眼下陈老太如常用五分钟在背後数落了人家一顿,照例,这时候她就该分出点精力先把饭吃完了,不料她今天却另辟蹊径,嘴巴停顿的片刻里,目光一扫,落在曲景明身上,用筷子指着他。
“你啊你,你可不能跟这种人学,不然我们全家都丢人!”
第一次以为自己和老太站了同一正营,却猝不及防无辜被点名的曲景明:“……”
和容再次看不下去了,竟肯擡眼看看她妈,十分严肃地开口道:“妈,我认真跟您说一遍,就一遍,我收了曲景明,以後他就跟我儿子没两样,你要骂他训他打他,都得过我这一关。”

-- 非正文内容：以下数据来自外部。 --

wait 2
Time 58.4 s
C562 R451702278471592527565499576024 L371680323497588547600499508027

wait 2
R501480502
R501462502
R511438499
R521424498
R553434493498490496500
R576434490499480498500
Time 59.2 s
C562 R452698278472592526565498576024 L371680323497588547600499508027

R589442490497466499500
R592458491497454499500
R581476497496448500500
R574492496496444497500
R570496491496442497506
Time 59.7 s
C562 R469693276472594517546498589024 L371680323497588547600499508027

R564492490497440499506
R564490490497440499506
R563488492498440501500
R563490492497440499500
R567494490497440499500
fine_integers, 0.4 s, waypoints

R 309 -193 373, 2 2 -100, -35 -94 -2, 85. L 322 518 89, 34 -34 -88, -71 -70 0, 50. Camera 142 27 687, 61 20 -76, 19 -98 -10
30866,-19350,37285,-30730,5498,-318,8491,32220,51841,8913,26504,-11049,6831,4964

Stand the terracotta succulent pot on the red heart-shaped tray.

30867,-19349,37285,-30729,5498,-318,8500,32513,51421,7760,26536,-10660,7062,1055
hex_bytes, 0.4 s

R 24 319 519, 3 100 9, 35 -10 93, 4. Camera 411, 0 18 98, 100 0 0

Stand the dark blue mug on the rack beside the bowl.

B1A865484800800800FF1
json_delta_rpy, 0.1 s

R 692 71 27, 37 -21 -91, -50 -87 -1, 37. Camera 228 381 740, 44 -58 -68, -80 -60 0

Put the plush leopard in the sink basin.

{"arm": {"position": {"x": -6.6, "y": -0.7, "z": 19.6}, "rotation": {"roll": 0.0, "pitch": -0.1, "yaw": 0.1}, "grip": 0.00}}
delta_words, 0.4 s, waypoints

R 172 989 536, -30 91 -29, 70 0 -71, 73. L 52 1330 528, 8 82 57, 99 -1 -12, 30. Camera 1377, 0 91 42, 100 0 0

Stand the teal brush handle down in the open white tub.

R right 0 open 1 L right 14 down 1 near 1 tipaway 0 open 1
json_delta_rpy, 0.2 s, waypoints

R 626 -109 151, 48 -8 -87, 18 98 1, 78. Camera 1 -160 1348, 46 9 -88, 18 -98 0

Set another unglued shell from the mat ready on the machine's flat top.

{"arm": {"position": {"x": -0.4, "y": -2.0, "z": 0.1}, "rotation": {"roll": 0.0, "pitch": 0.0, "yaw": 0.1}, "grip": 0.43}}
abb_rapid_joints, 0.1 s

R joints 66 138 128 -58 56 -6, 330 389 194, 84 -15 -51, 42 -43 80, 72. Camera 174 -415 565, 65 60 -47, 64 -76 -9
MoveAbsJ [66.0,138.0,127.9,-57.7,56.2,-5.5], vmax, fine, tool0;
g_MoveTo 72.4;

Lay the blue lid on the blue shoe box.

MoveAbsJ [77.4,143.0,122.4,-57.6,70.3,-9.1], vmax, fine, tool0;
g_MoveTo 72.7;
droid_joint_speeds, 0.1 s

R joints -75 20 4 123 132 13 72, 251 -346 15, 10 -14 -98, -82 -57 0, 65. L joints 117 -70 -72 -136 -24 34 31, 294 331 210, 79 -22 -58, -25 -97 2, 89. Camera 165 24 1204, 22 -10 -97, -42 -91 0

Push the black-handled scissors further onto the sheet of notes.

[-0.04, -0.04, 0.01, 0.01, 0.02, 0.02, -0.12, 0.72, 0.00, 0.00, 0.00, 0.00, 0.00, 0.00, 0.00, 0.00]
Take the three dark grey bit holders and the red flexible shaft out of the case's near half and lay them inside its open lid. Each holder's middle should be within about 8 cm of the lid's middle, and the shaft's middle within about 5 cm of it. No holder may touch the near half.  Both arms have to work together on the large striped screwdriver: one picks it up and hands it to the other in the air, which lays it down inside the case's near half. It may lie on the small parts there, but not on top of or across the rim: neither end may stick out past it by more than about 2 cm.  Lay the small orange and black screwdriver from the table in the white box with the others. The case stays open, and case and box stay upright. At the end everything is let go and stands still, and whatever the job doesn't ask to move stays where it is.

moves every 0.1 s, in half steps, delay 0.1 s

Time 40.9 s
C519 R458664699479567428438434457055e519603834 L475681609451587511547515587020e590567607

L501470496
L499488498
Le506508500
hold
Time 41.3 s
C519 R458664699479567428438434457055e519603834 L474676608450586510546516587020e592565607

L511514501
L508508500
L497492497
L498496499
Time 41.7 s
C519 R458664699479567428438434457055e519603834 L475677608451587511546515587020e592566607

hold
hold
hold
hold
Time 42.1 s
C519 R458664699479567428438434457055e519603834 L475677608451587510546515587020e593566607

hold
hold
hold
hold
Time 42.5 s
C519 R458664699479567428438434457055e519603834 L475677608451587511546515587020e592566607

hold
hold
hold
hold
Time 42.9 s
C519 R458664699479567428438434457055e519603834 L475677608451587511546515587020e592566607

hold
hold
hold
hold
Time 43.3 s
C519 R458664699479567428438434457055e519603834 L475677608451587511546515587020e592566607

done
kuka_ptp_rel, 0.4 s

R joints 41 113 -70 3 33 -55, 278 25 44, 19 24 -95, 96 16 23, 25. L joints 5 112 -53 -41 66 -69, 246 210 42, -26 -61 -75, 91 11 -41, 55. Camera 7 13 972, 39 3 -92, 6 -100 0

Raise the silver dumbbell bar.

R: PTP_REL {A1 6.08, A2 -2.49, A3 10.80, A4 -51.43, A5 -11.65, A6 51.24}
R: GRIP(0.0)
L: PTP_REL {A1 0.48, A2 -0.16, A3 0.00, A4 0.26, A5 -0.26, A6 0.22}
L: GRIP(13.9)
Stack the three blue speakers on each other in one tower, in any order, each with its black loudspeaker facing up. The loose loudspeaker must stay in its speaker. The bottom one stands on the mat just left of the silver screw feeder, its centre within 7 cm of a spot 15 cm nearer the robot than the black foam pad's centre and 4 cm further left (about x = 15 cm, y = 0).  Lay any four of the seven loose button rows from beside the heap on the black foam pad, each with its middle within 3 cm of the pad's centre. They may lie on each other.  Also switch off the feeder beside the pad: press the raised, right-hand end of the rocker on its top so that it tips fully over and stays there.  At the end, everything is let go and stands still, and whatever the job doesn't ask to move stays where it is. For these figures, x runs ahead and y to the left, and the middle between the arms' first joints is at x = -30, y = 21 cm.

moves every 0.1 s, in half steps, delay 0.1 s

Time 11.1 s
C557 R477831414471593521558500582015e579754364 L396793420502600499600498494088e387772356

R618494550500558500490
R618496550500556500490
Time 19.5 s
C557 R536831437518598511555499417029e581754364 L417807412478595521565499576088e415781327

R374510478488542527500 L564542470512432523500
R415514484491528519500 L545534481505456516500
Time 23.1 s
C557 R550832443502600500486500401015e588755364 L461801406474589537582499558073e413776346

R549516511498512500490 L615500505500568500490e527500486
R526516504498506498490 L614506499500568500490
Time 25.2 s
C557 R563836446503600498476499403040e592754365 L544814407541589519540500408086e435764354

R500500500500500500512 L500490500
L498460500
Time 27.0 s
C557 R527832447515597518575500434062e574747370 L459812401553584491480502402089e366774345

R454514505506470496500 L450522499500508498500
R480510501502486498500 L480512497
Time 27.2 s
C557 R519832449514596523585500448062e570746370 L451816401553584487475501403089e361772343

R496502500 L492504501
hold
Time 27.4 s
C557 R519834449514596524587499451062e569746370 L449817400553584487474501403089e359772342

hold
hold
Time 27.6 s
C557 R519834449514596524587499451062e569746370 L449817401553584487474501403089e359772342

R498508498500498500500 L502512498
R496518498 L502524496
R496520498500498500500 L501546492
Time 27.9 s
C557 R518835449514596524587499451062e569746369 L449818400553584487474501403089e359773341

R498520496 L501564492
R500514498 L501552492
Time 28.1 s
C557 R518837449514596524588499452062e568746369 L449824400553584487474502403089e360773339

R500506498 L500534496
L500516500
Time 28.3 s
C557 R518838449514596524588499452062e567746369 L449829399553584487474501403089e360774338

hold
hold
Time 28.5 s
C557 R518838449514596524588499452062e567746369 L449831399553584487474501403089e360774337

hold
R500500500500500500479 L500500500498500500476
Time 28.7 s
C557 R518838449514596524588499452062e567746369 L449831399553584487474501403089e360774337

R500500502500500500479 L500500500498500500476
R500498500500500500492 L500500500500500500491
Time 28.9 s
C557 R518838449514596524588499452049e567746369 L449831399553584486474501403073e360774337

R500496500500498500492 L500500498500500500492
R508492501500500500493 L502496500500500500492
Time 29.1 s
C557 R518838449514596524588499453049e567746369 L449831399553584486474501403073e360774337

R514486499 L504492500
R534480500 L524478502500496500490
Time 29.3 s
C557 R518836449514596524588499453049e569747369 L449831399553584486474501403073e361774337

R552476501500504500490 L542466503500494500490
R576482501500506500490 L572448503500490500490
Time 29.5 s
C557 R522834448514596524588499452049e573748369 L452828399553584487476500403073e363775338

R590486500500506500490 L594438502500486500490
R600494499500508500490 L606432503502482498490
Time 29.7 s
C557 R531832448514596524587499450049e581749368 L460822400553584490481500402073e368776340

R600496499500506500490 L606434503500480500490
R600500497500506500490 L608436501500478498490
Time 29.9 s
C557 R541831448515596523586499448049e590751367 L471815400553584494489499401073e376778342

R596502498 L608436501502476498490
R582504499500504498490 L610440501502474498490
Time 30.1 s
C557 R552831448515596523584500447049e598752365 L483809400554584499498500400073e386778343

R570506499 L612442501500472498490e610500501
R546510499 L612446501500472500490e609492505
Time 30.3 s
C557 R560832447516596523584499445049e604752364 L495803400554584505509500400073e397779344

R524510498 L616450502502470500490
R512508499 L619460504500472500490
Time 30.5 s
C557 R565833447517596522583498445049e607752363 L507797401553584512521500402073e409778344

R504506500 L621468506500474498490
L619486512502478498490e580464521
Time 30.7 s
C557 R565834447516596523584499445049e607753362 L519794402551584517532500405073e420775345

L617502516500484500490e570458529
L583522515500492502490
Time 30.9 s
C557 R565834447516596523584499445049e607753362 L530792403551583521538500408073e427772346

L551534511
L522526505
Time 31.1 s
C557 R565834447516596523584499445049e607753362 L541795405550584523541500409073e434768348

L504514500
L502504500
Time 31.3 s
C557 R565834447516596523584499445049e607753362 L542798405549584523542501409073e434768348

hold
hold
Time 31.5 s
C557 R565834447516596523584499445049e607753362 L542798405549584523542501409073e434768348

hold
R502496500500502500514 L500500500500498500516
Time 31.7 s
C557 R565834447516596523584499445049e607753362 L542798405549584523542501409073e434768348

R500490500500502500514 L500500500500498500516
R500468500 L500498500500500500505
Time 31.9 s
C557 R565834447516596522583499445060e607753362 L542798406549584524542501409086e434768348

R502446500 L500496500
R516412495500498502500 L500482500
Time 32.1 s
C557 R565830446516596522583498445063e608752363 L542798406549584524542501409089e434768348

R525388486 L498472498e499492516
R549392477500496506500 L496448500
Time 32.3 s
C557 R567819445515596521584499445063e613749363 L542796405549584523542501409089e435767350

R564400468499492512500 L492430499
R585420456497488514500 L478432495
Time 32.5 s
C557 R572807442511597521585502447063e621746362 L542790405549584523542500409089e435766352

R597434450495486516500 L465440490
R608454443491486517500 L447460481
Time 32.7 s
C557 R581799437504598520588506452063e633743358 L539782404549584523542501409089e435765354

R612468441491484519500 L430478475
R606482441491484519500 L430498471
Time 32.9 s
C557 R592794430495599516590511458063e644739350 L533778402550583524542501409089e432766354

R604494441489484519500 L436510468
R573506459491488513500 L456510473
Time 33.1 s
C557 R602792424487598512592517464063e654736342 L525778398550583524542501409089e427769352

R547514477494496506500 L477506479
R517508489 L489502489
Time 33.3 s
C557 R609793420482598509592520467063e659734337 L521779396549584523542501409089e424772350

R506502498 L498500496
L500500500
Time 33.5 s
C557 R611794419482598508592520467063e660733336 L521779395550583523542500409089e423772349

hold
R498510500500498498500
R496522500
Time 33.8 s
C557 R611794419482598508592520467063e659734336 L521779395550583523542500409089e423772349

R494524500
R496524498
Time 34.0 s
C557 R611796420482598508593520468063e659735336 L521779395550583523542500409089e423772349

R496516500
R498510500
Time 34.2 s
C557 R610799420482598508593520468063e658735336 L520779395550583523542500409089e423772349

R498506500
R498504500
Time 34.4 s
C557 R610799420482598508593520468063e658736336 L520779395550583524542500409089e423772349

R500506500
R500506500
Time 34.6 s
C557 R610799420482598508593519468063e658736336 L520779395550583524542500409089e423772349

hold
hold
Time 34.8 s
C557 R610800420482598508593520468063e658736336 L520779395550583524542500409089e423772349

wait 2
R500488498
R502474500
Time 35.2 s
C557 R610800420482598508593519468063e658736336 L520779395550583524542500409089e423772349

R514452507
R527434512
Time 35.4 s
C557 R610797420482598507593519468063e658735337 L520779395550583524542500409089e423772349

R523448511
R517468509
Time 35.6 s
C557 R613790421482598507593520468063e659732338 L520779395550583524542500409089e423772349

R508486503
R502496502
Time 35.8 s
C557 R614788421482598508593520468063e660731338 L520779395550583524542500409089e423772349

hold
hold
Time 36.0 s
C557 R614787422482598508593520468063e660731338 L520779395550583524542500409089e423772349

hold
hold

闻言,陈老太好像听了个天大的笑话似的,筷子掉了一根,放着半碗还没下肚的饭,捂着肚子哈哈笑。她那一贯不友善的声音在这种笑里更加显得阴诡,入耳极其不舒服。曲景明原本已经习惯她了,这下又有点发怵,下意识往和容身边躲了躲。
和容注意到了,但没说什麽,给他夹了一块肉,权作安慰。
陈老太充满讽刺地笑完了,反而也没再继续单口相声,闷闷地把自己那碗饭吃了,只是饭後什麽也不收拾,拎起自己装零钱的小手袋就摔门出去了,老门发出一声“砰——啪”的惨叫,听得曲景明忧心忡忡,非常担心那门的寿命。
大概是因为陈老太提起了学校,和容突然想起来,曲景明也是该上学的。
于是第二天就跟孩子提起这事,问他上到什麽班了。曲景明过去上学也断断续续,什麽班都念过了,她又打电话问了些朋友,得出这孩子应该可以九月直接入学一年级的结论。于是到九月,曲景明六岁过大半,勉勉强强算是符合年龄规定,走点关系,便顺利进入彷城最好的小学,也就是恶霸和春的学校。
他本与和春毫无交集,也没有恩怨,同一个学校而已,并没放在心上。哪知道入学不久,那脑残恶霸就自己找上门来。